Potential Problems with Data Mashups

Below is more from Information Management’s May 2010 Webcast by DM Radio, “The Last Mile: Data Visualization in a Mashed-Up”. This Webcast was hosted by Eric Kavanagh and included BI consultants William Laurent and Malcolm Chisholm, and InetSoft's Product Manager Byron Igoe.

Eric Kavanagh (EK): Let’s talk some more about mashups. William, what would you say about the potential problems with mashups?

William Laurent (WL): If we’re talking about weakness about mashups, one weakness is that I have seen in the publishing capabilities of a mashup or a mashup product. How do we go from conveying this wonderful set of information on the person’s computer screen, which is essentially a 3D world view to producing that as a hardcopy. There’s no click-through capabilities. You’re going to lose a certain amount of information. I think that really is, from what I’ve seen, is a challenge for the actual developer to take that information that we have in mashup form and incorporate that into the hardcopy world.

EK: And Malcolm, what are your thoughts about all that?

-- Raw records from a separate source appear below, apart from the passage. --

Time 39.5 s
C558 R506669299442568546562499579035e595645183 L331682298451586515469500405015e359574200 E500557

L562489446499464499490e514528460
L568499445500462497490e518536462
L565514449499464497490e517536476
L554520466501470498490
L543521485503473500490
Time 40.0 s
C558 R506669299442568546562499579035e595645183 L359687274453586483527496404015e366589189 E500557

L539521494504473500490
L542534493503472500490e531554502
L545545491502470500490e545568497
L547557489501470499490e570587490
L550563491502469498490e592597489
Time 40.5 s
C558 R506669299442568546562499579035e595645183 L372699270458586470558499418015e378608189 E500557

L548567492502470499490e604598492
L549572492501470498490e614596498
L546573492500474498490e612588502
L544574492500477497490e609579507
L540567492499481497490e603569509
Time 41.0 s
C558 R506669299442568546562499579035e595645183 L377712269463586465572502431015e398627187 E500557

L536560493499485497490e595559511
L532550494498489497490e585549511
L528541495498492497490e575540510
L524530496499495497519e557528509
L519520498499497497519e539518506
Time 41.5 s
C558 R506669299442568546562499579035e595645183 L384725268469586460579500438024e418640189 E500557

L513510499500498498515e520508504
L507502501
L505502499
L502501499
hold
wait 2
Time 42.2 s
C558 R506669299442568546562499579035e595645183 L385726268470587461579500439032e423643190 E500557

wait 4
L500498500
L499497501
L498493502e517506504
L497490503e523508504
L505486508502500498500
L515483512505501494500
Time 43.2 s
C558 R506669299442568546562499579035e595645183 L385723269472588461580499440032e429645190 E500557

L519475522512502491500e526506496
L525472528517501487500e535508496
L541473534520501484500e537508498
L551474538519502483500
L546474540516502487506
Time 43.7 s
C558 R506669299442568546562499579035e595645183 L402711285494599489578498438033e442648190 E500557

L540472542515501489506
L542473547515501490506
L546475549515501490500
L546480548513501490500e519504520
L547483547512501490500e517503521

Malcolm Chisholm (MC): Well, my thoughts are around the semantic challenges. You have some users who sit in very narrow silos and understand a little bit of data, but with a mashup obviously you are bring together disparate data and creating a whole picture, and you have other users who sit at a much higher level and see it more broadly but don’t understand all the nuances that are in there. So how do we address this semantic challenge of understanding the data that we are bringing together sufficiently so there are no issues about interpretation when the mashup is rendered to them.

EK: Yeah, and that’s a very interesting point, Malcolm. Is the relationship causal? Is it related? Is it merely a fluke that the way you are looking at these things, they seem related? That is definitely an issue, but that is not just limited to mashups. It’s limited to ten years ago when folks were doing multidimensional analysis on OLAP cubes. They slice and dice. If they see a pattern, is it? Is it causal? Is it correlated? Is it not? That’s almost a separate issue all together. How to visualize the data and then accurately communicate with users.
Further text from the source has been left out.